Industrialists tend more often to be conservative than liberal. Their dislike of unions has historically been visceral–they used to eagerly injure and sometimes kill workers with the temerity to strike for higher wages or better working conditions–and they haven’t been any more eager to regulate the pollution of their industries. Many of the factories that used to pollute so badly are gone to other regions or countries now. With them have gone many of the jobs that young people could use to start out in the workforce or be able to make into a career that could support themselves and their families.
There was a time when a person could begin their working career with one company and stay with that company until retirement. Not any more. Some companies don’t last that long. Others move from one area to another for one reason or another. The usual reason is the bottom line. If moving will save them money, they’re going to do it, and not worry about the effect on anyone else. Profit is every corporation’s main concern. Less of a concern seems to be how profit is obtained.

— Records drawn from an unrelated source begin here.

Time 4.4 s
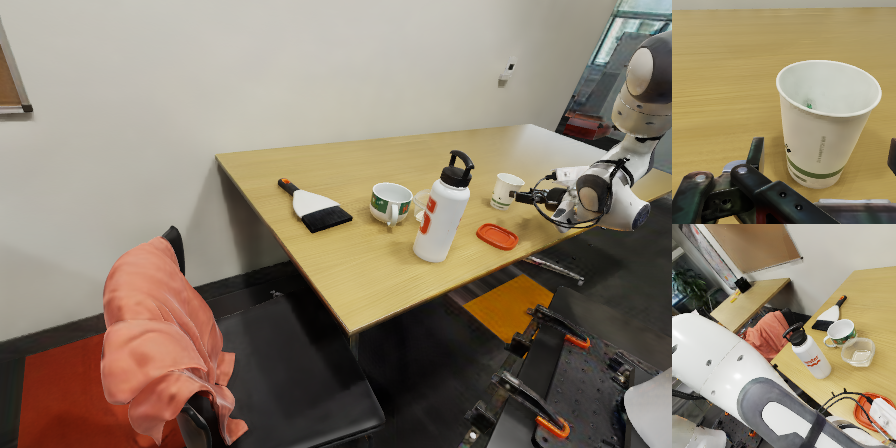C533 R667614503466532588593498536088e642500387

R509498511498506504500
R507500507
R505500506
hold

For-profit prisons and predatory lenders are two examples of industries that claim to serve the community, but mainly serve themselves. If, as Republicans say they wish, we slash regulations, we’ll have more such industries being even more predatory. And if we can’t depend on industries to be ethical enough to refrain from moving overseas, we’ll have to ask government to prevent it. Unless it’s preferable for the strong to prey on the weak.
Social Darwinism favors predators. Many conservatives claim to be Christians. Does their behavior show it?

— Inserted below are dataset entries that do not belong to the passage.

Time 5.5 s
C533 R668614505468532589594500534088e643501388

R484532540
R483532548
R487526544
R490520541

Maybe Trump’s supporters are moral failures who deserve no consideration. Maybe they have no right to be angry. I wonder if there aren’t a lot of other people in America who are angry this year, though. Maybe the people angry with the liberal elite have now become angry with the conservative elite too. The contempt which is so personal for Mr. Williamson may be less personal with bigger names in the conservative movement, but I have the feeling that a lot of people may vote for Trump, a lot of whom have been voting Republican most of their lives, and don’t feel they’ve gotten much out of it, exactly because they’re tired of being objects of contempt.